Zwanglos trafen sich Alleinstehende, um ein paar schöne Stunden miteinander zu verbringen – auch an ihre Hunde und Katzen wurde gedacht.
Begegnung im CasinoFür ein paar Stunden in Euskirchen der Einsamkeit entkommen
Die Türen vom Casino öffnen und schließen sich. Es kommen Menschen herein, die an Heiligabend und am ersten Weihnachtstag nicht allein sein wollen. Man setzt sich zu anderen an die hübsch dekorierten Tische.
Auf jedem Platz steht ein Nikolaus zur Begrüßung.

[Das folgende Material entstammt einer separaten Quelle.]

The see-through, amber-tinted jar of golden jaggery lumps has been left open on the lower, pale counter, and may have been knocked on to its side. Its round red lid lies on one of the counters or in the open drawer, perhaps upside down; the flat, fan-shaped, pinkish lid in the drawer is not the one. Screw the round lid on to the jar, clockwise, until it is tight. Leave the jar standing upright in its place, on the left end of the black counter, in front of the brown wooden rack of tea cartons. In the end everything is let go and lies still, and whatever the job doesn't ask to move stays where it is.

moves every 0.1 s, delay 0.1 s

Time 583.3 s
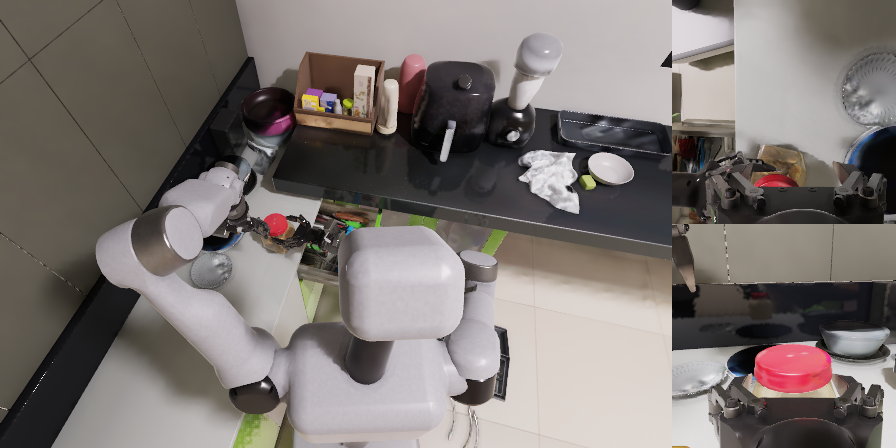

Im Hintergrund ist leise Musik zu hören. Auf der Theke stehen Kartoffelsalat, Würstchen, Frikadellen und Getränke. Ein geschmückter Tannenbaum schafft Atmosphäre.
Ein Programm gibt es nicht. Hier zählt Begegnung, nicht Bespaßung. Niemandem soll irgendetwas aufgedrängt werden, auch keine christliche Ideologie. Die Schwelle zur Teilnahme soll so niedrig wie möglich sein. Darum kostet das Dabeisein auch nichts. Nur Hunde müssen draußen bleiben. Zum Trost stehen gespendete Futterdosen für Hunde und Katzen bereit zum Mitnehmen.
50 Menschen kamen am Heiligabend, 30 am ersten Weihnachtstag
„Weihnachten ist Glückssache“. Mit diesem Slogan lädt das Plakat am Eingang ein, dazuzukommen. Die Menschen an den Tischen wirken zufrieden. Sie haben das Glück, der Einsamkeit entkommen zu sein. Jüngere und Ältere, Wohlhabendere und Ärmere nutzen die Chance, einen ausreichenden Ersatz für eine Feier im Familienkreis zu erhalten.
„Im vergangenen Jahr kam ein Ehepaar, das seinen Sohn verloren hatte,“ erinnert sich Klaus Berg: „Sie wollten nicht allein zuhause sitzen mit ihrem Schmerz.“ Dieses Jahr am Heiligabend sind mehr als 50 Menschen im Casino. Am Mittag des ersten Weihnachtstages haben sich etwa 30 eingefunden. Die Idee wächst.
Berg hatte 2015 den Wunsch, eine Erfahrung aus seiner Bibelschulzeit auch in Euskirchen Wirklichkeit werden zu lassen. Es dauerte eine Weile, bis er Mitstreiter fand und Sponsoren. „Ich bin am Anfang gegen Wände gerannt“, erzählt er.
Ohne Netzwerk war es nicht leicht, die Idee umzusetzen
Doch er hat die Schwierigkeiten überwunden. Kritiker sagten, dass solch eine Veranstaltung in die Hände einer Organisation gehört. Tatsächlich war es nicht leicht ist, ohne Netzwerk eine solche Idee umzusetzen.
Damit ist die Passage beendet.